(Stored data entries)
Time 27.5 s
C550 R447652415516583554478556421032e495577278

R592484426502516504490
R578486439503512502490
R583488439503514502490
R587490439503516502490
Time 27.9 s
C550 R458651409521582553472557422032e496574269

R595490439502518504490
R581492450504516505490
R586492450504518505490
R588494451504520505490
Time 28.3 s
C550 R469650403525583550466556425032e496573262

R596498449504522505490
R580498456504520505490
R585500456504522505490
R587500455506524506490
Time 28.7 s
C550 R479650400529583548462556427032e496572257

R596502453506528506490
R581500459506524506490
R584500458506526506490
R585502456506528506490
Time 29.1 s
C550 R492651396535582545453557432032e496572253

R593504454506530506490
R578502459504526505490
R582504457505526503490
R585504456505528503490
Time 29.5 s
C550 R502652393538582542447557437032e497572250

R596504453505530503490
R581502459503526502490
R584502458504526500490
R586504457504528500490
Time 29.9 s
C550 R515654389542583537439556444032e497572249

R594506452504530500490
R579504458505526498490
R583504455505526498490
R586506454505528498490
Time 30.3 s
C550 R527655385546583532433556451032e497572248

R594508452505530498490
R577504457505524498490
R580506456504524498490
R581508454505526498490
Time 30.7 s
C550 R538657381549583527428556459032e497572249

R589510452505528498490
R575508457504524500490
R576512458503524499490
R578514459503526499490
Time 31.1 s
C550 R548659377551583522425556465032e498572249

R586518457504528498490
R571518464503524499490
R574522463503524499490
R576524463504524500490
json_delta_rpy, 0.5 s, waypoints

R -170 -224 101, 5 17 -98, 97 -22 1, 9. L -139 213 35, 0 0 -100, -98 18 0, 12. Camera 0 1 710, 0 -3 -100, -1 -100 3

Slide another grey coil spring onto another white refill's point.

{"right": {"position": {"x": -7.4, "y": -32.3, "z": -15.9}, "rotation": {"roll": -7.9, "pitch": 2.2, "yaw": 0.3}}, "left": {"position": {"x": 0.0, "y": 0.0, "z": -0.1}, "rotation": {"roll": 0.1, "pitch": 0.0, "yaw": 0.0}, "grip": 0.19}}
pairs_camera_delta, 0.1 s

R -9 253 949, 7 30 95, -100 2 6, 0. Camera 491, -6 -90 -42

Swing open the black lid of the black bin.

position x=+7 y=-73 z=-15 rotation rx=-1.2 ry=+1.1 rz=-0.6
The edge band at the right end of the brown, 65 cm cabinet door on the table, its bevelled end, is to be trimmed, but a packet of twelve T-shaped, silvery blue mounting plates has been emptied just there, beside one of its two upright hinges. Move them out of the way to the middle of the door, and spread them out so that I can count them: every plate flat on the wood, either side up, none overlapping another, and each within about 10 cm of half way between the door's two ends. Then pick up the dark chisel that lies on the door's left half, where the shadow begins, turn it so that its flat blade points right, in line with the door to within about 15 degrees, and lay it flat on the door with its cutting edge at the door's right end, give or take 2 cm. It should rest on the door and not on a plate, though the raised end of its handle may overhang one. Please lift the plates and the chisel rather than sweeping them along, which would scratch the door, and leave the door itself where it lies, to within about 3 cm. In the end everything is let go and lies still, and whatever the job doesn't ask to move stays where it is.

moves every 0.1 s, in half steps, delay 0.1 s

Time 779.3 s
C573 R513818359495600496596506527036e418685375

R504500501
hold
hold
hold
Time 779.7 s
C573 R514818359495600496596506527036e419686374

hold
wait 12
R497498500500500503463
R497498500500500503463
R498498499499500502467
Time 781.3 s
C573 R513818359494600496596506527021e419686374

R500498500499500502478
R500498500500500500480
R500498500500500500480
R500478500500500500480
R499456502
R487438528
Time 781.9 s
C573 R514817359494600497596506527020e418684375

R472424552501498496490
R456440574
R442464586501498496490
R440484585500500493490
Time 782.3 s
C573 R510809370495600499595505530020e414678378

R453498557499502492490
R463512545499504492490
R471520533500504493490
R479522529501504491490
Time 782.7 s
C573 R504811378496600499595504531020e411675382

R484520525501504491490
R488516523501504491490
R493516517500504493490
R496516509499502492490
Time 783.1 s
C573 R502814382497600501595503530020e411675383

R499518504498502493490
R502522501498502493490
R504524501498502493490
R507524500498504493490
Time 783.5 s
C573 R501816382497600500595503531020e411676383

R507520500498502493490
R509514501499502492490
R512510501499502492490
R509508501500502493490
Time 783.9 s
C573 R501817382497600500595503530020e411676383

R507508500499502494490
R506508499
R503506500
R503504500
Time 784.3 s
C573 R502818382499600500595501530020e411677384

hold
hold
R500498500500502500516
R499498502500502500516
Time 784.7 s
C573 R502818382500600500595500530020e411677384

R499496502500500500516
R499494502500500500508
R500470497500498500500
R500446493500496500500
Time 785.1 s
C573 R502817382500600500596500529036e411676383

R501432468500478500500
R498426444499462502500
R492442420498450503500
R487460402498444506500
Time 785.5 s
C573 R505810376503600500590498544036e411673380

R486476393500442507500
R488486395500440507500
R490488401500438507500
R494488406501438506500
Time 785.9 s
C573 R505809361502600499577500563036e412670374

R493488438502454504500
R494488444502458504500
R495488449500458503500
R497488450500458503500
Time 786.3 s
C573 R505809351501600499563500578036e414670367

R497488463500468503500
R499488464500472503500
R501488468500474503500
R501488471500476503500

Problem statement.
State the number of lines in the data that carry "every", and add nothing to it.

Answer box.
2